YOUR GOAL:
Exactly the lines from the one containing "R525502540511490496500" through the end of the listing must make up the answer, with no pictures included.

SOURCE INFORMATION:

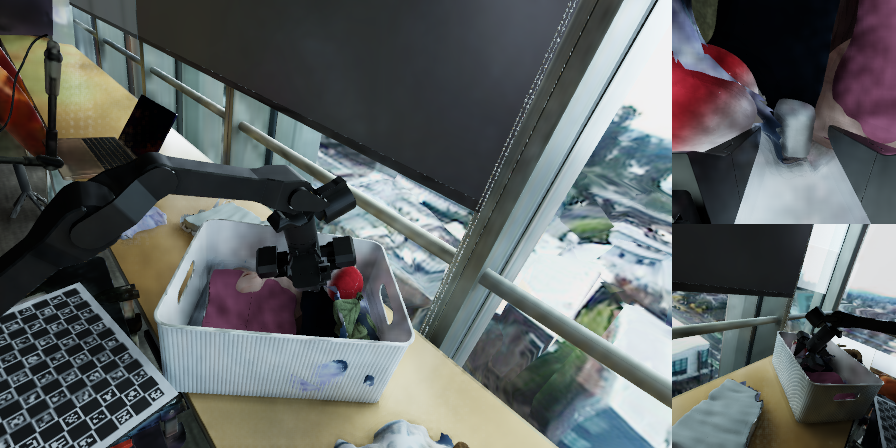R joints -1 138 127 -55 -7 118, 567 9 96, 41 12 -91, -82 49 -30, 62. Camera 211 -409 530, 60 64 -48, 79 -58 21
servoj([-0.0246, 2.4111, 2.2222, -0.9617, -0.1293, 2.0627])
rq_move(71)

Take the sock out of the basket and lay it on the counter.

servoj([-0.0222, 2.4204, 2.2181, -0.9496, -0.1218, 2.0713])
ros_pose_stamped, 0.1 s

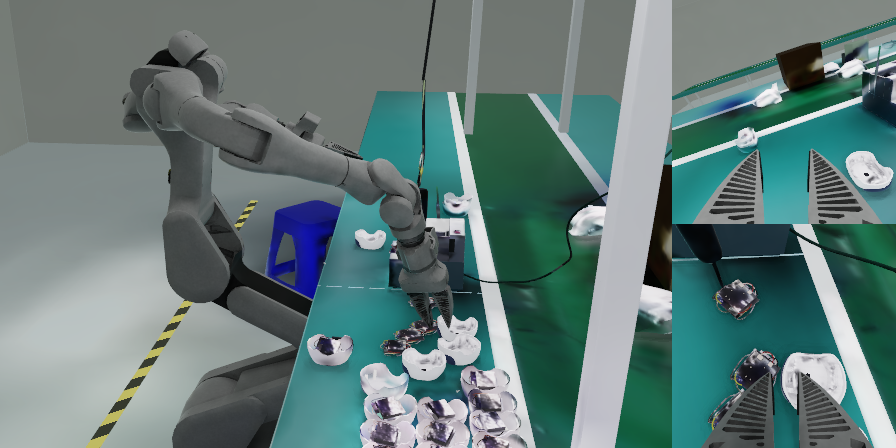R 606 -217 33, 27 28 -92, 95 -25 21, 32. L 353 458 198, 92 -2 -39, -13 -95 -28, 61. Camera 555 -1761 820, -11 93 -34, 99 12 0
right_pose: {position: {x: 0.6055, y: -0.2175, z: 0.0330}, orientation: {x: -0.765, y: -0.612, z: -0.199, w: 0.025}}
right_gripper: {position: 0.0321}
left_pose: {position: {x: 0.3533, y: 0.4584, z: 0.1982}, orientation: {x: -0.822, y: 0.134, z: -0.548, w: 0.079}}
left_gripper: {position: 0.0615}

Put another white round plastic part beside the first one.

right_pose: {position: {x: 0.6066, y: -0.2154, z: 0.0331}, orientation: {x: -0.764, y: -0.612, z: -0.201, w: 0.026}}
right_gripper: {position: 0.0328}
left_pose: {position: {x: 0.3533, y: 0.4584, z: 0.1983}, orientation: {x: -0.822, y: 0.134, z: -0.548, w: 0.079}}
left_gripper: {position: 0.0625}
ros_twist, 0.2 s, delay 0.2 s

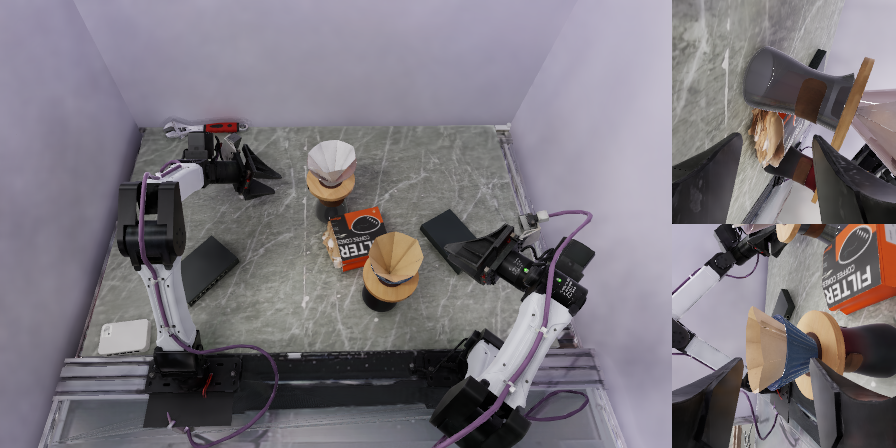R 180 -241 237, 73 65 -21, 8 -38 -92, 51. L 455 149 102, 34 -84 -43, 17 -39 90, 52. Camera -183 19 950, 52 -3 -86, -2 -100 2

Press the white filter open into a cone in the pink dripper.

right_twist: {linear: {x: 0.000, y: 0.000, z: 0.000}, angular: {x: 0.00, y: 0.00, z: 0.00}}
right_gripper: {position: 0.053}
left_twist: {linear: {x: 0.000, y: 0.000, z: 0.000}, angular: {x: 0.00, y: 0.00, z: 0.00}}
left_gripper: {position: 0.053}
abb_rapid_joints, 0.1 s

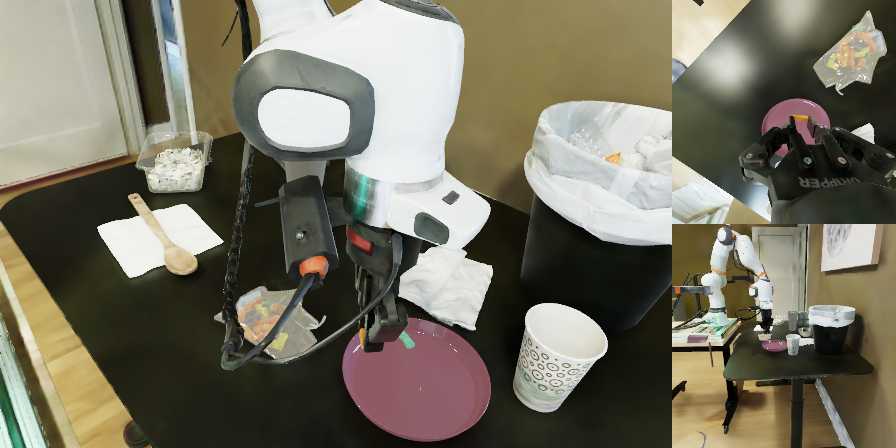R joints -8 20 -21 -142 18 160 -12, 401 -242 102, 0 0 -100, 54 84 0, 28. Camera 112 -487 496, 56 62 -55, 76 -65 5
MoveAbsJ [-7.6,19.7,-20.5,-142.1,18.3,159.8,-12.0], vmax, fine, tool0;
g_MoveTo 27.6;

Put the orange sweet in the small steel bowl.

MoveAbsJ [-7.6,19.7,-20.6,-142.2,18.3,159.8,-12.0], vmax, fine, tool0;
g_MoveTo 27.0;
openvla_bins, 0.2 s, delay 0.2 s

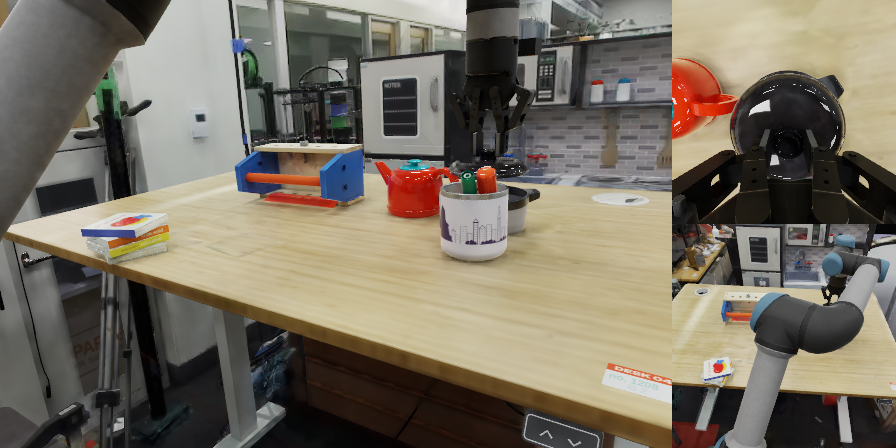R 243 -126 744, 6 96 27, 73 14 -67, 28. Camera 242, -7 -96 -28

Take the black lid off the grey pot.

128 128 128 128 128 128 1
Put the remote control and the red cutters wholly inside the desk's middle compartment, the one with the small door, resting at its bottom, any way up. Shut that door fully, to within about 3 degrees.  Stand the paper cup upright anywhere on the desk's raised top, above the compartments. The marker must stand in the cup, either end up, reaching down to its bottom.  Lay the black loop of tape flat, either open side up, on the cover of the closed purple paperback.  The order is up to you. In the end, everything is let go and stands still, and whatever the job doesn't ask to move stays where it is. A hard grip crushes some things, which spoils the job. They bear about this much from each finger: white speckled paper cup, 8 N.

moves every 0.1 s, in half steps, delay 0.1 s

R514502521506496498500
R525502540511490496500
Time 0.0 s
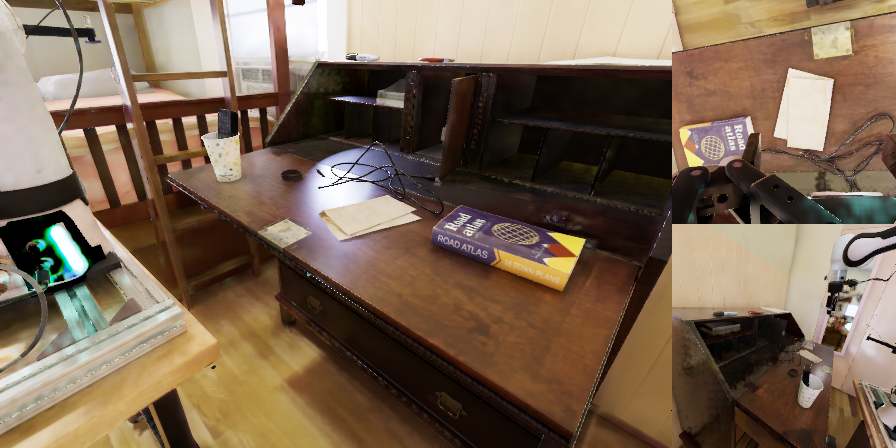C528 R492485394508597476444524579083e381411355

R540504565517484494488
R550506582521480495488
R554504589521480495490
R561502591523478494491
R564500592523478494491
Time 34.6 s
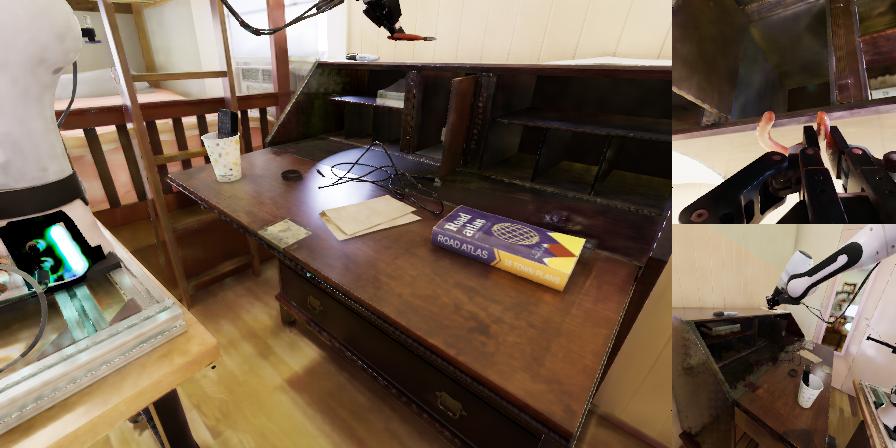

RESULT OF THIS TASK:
R525502540511490496500
Time 0.0 s
C528 R492485394508597476444524579083e381411355

R540504565517484494488
R550506582521480495488
R554504589521480495490
R561502591523478494491
R564500592523478494491
Time 34.6 s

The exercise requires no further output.